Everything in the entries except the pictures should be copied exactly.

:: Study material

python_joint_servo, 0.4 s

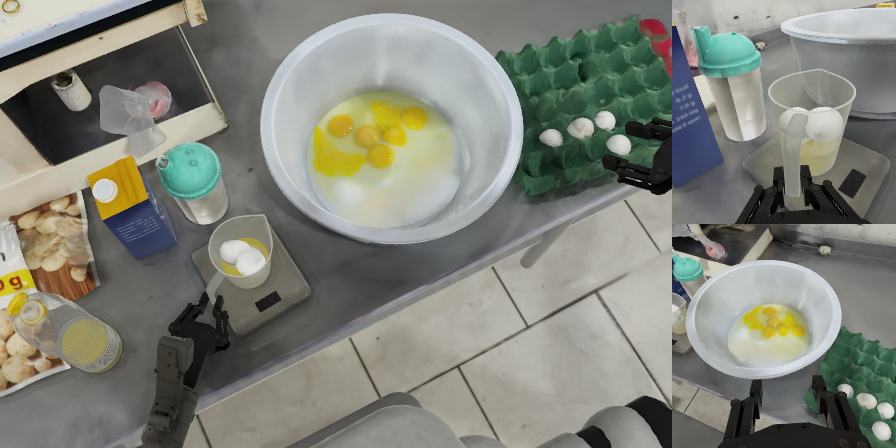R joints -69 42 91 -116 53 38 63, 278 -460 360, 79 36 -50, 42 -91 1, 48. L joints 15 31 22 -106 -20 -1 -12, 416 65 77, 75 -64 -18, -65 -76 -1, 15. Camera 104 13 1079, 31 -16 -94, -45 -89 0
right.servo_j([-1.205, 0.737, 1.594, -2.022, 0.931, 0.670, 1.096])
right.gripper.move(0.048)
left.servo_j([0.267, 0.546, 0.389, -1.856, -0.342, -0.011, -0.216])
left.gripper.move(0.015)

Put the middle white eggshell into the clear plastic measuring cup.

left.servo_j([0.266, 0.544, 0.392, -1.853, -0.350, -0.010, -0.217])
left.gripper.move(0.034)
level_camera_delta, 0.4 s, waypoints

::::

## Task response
python_joint_servo, 0.4 s

R joints -69 42 91 -116 53 38 63, 278 -460 360, 79 36 -50, 42 -91 1, 48. L joints 15 31 22 -106 -20 -1 -12, 416 65 77, 75 -64 -18, -65 -76 -1, 15. Camera 104 13 1079, 31 -16 -94, -45 -89 0
right.servo_j([-1.205, 0.737, 1.594, -2.022, 0.931, 0.670, 1.096])
right.gripper.move(0.048)
left.servo_j([0.267, 0.546, 0.389, -1.856, -0.342, -0.011, -0.216])
left.gripper.move(0.015)

Put the middle white eggshell into the clear plastic measuring cup.

left.servo_j([0.266, 0.544, 0.392, -1.853, -0.350, -0.010, -0.217])
left.gripper.move(0.034)
level_camera_delta, 0.4 s, waypoints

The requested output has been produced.